OTTAWA-So-called experts are no more accurate than a dart-throwing chimpanzee when it comes to accurately forecasting events in the future. That’s according to an account of University of California psychologist Philip Tetlock, as told by Ottawa Citizen columnist Dan Gardner during the PMAC annual national conference in Ottawa June 13 . Gardner, author of Future Babble, gave an engaging and oftentimes darkly funny account during his keynote address of how and why futurist pundits so often get their predictions so incredibly wrong.

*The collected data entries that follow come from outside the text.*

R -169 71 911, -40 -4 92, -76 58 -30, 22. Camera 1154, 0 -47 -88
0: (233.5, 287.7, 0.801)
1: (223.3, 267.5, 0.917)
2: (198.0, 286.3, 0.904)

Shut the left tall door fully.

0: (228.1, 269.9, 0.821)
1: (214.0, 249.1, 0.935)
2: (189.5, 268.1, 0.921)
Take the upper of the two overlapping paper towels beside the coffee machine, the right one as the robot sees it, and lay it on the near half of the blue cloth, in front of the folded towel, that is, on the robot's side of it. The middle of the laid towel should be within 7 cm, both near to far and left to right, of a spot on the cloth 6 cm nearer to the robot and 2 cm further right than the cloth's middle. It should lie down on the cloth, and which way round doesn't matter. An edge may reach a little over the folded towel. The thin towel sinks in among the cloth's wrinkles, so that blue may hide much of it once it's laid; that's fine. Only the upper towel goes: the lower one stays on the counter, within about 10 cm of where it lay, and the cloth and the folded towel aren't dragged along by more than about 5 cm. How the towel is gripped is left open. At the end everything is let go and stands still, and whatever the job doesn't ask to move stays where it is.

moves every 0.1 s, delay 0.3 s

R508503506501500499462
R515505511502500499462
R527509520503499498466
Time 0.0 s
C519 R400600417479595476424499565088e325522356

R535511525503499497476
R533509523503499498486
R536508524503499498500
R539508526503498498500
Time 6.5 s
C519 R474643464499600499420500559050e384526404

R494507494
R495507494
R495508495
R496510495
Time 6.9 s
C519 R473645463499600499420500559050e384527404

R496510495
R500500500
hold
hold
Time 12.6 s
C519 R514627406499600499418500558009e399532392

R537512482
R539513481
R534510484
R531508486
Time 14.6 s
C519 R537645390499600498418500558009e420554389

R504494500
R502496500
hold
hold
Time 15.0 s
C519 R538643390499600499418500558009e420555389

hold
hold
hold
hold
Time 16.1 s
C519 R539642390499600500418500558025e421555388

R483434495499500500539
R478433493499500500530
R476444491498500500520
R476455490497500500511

For example, in 2008 the price of oil went over $140 a barrel and experts said it would soon hit $200. Meanwhile, it dropped to $30 a few months later. In 1967, other experts said the USSR would have one of the fastest-growing economies in the year 2000. As history turned out, the USSR did not exist.
Think like a fox
Gardner noted two styles of decision making that Tetlock came up with: thinking like a fox and thinking like a hedgehog. The hedgehog, Garnder said, know just one big idea, whereas foxes don’t have one overarching idea but rather know many little things. The hedgehog prefers thinking that leads to one clear, decisive answer while fox-style thinking can lead to “on one hand, on the other hand” style of cognition.

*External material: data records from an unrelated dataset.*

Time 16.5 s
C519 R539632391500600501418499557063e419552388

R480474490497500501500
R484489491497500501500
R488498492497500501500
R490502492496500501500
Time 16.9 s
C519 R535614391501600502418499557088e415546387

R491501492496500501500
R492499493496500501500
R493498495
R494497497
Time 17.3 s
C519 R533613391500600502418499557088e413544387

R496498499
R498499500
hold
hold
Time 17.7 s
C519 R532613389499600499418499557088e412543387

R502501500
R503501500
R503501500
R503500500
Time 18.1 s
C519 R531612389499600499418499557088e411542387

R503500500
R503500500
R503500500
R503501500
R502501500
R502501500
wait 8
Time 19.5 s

Which tends to be more accurate in predicting the future? The fox tends to be able to predict somewhat better than the hedgehog due to their ability to pull pieces of information from a variety of sources and revamp their ideas on an ongoing basis.

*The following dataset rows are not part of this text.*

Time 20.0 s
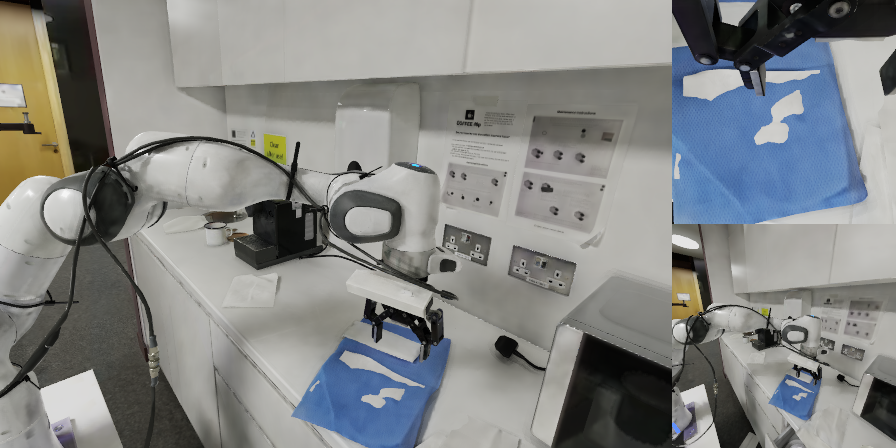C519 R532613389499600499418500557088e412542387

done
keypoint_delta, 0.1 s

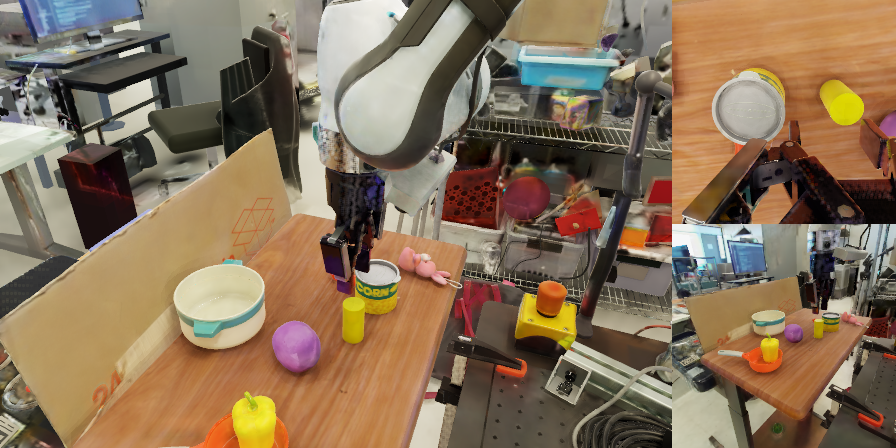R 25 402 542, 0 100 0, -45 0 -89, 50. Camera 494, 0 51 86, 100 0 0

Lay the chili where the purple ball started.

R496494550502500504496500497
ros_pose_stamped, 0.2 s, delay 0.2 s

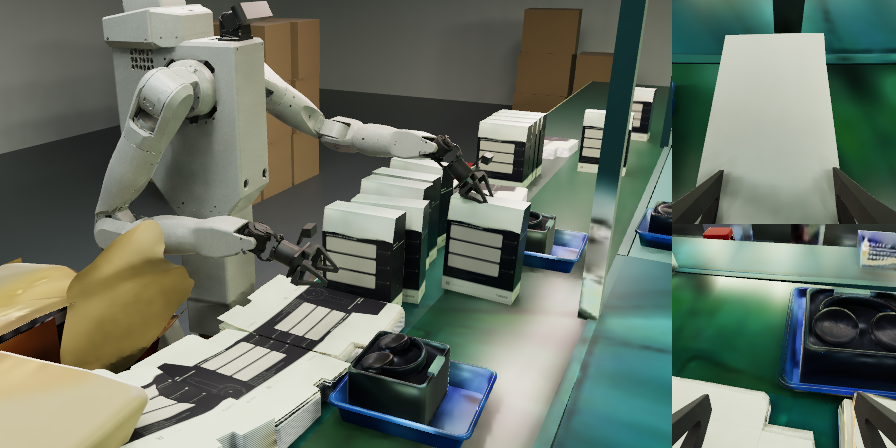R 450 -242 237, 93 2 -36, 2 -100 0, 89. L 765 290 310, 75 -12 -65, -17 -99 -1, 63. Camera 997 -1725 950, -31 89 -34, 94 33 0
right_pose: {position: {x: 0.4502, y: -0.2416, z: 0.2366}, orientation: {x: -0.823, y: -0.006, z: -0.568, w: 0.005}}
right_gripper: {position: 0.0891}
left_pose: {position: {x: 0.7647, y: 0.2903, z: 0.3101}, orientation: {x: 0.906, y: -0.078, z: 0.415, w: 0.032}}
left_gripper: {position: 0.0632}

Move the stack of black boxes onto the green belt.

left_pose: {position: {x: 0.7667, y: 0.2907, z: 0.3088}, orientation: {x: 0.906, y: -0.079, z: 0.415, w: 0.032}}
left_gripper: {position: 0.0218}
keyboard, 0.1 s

But just because predictions are so often wrong doesn’t mean we don’t believe them. In fact, we’re more likely to believe media pundits who think like hedgehogs, and therefore make self-assured, black-and-white predictions about what will happen. Pundits who think like foxes, Gardner noted, are less convincing because they tend to present several sides of the same issue. The bottom line, he said, was to be skeptical of forecasts made by pundits.